さまざまな考え方にアクセスできる情報化社会においては、「絶対的な真理などない」といった思考停止に陥りがちだ。ここでは哲学作家である飲茶氏が紹介する哲学者ソクラテスのエピソードを通じ、真理探究の意義を探る。本稿は、飲茶『史上最強の哲学入門』(河出文庫)の一部を抜粋・編集したものです。
「人それぞれ」が堕落を生み
考えることを放棄してしまう
プロタゴラスの「絶対的な真理などない、真理とは相対的なものである」という相対主義哲学。それは、現代人の僕たちからすればとても共感できる考え方のように思えるかもしれない。たとえば、「これこそが絶対的真理だ!」と主張する人よりも、「人それぞれだよね」と言う人の方が、柔軟で視野の広いマトモな思考の持ち主のように見えるのではないだろうか。
だが、実際のところ、この「人それぞれ」の相対主義は、ある困った弊害を生み出すことがある。それは「人それぞれで、絶対的な真理なんかないんだから、そんなもの目指さなくてもいいんだ」となって、「真理を求める熱い気持ち」を失ってしまうということだ。
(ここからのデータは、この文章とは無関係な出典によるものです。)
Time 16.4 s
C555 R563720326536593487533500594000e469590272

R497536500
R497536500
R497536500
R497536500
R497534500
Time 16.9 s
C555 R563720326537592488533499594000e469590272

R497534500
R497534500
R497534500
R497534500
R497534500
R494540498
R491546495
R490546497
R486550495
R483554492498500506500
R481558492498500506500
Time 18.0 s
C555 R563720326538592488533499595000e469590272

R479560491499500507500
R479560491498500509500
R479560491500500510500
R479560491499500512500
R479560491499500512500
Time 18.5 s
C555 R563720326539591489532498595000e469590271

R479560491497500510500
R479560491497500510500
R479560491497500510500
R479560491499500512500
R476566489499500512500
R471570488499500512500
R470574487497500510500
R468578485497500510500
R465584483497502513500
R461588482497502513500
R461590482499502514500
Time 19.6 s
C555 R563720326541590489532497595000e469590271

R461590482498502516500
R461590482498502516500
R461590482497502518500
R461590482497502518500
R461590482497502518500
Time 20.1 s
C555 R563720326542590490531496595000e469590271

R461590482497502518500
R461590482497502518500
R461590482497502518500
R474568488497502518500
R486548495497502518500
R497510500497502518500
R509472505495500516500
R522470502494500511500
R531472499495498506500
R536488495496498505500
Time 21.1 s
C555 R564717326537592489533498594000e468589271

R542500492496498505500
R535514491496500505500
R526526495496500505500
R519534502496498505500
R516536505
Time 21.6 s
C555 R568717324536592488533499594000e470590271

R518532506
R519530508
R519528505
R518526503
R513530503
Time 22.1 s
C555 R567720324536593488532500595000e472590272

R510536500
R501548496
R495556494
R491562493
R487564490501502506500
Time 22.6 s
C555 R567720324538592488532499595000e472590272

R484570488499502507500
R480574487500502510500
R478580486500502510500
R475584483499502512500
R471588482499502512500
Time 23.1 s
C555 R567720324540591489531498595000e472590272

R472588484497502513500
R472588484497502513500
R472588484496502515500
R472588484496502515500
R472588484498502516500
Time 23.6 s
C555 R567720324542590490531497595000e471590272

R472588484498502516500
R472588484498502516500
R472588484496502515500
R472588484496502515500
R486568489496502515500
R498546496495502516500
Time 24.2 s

そもそも「絶対的な真理なんてないよね」と言ったって、やっぱり僕たちは「なんらかの正しさ」を見つけていかなくてはならない。どう生きるべきか、どう死ぬべきか、国家はどうあるべきか、なんのために働くのか、そういうことを考えて生きていかなくてはならない。それに、水の「冷たい/暖かい」は人それぞれだから絶対的に決められないとしても、もし、銭湯のような共同風呂があったら、やっぱり「一番最適な理想の温度」を一生懸命考えて、問いかけていかなければならない(そして、えてして世の中は共同風呂のようなものである)。
だが、相対主義の考えを推し進めて堕落してしまうと、「何事も絶対的に決められないんだからさー、適当でいいんじゃなーい?」とさじを投げてしまい、一生懸命考えることを放棄してしまう可能性があるのだ。
それは、特に民主主義国家の場合には致命的である。民主主義では、基本的に投票という「多数決」が重視されるわけだが、多数決が有効に働くためには、事前に人それぞれの正しさや価値観や信念をぶつけあって議論し尽くしている必要がある。そうしてはじめて投票という多数決は、「おさまるところにおさまる」ように機能する。だが、みんなが「正しさ」や「こうあるべき」などの「自分の考えを決めるための価値観」を持っていなければ、多数決は有効には働かない。結局のところ、みんながなんとなく多数決に参加するわけだから、クチのうまい雄弁な政治家、すなわち「もっともらしく話をするだけの扇動政治家」の意見ばかりが採用されるようになっていく。つまり、民主主義は、その場のノリで物事や権力者が決まる無責任な衆愚政治へと成り下がってしまうのである。